In November 2010, the National Heart, Lung, and Blood Institute celebrated the 100th year anniversary of the discovery of sickle cell disease (SCD) in the United States by hosting the Herrick Symposium. Despite progress in the past 100 years, there is just one treatment available (hydroxyurea) and, while SCD is no longer considered only a disease of children, patients' life spans remain severely shortened (42 and 48 years, respectively, for males and females).1 With restrictions in residency hours and hospitals efforts to contain costs, hospitalists are increasingly being called upon to manage inpatient care for adults with SCD during their hospitalization. With the Centers for Medicare and Medicaid Services' recent plans to penalize hospitals with 30‐day readmission rates in excess of expected, hospitalists should address the challenges they face in providing care to adults with SCD and identify strategies to successfully meet them.

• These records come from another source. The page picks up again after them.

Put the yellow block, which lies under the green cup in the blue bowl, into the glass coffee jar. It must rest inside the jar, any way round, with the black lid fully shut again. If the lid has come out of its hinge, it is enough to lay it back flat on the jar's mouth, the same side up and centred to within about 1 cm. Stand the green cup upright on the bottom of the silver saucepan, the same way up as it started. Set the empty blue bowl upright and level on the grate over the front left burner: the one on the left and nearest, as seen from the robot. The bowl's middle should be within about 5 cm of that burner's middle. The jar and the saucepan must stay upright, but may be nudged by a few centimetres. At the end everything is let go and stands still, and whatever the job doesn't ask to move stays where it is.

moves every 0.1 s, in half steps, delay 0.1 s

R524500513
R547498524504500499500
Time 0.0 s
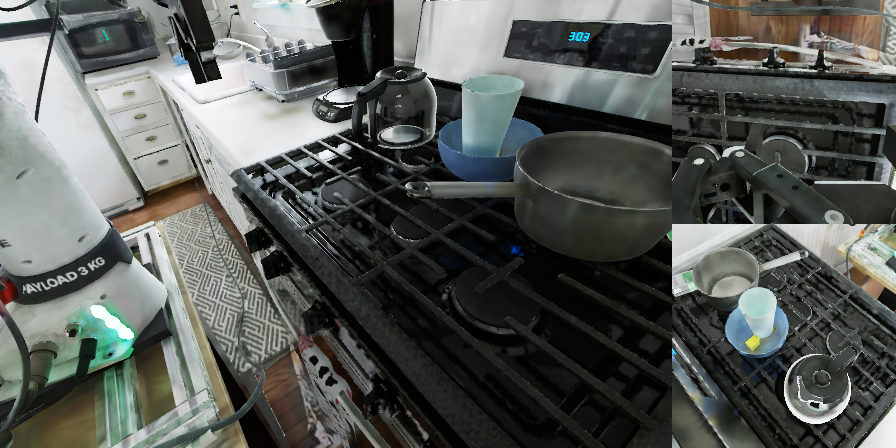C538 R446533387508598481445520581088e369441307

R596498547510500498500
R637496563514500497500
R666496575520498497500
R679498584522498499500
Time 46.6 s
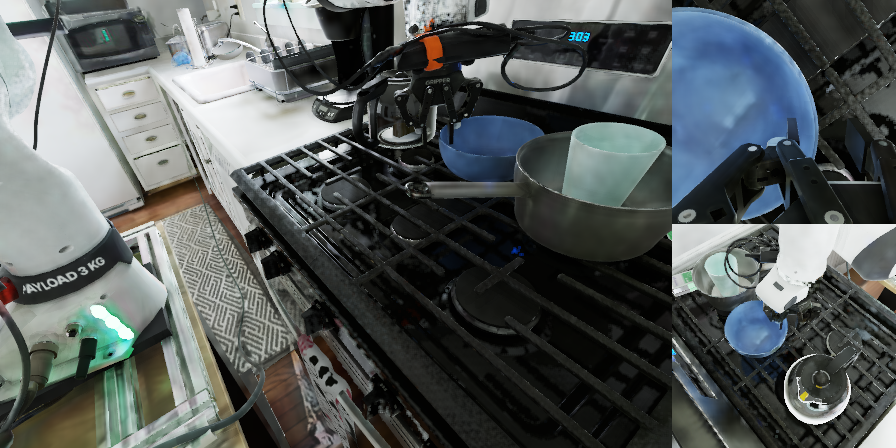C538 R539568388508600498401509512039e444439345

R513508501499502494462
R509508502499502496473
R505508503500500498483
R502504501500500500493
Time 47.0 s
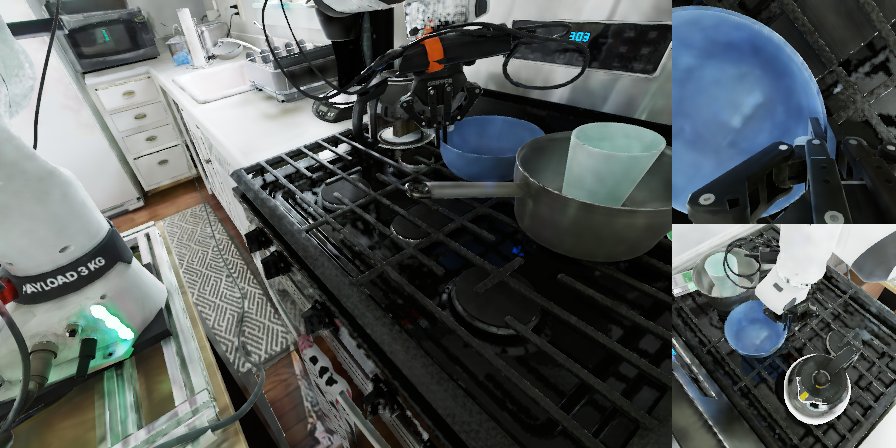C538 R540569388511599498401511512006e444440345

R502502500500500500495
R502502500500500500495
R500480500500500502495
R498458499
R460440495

In this issue of the Journal of Hospital Medicine, Carroll and colleagues examined data from the California State Inpatient Database provided by the Healthcare Cost and Utilization Project (HCUP) for persons with International Classification of Diseases, Ninth Revision (ICD‐9) codes for SCD.2 They characterized patterns of hospital use during a 4‐year study period. Records for all patients, age 13 and older, with an admission for an SCD ICD‐9related cause were included. Patients with 4 or more hospitalizations in a 12‐month period were classified as having high hospital utilization, and 25% of the 1879 different patients evaluated fell into this category. A general perception exists that most persons with SCD have high hospital utilization, but data from Carroll et al. challenge this perception.2

While 1 in 4 patients in the cohort had high hospital utilization, why were not even more able to stay out of the hospital? Characteristics of these high utilizers shed light on contributing factors. Many patients died in the hospital (6.6%), consistent with research by others who also demonstrated the high risk of death associated with rehospitalization among patients with SCD.3, 4 In a prospective cohort study of 71 adults with either 70 hospital days or 6 admissions in a 12‐month period, 15% of the cohort died within a 24‐month study period.3 Patients with the highest number of hospital days, and those suffering from depression, were at highest risk of death. A separate prospective, longitudinal, 4‐year cohort study of adults with sickle cell anemia found an overall mortality of 14%.4 Mortality for those readmitted within 1 week of a painful crisis was 20%, compared to 11% for others in the cohort. High hospitalization use and hospital readmissions should be seen as worrisome markers of high risk for death, and patients should be carefully evaluated for life‐threatening complications, and not assumed to be purely drug seeking.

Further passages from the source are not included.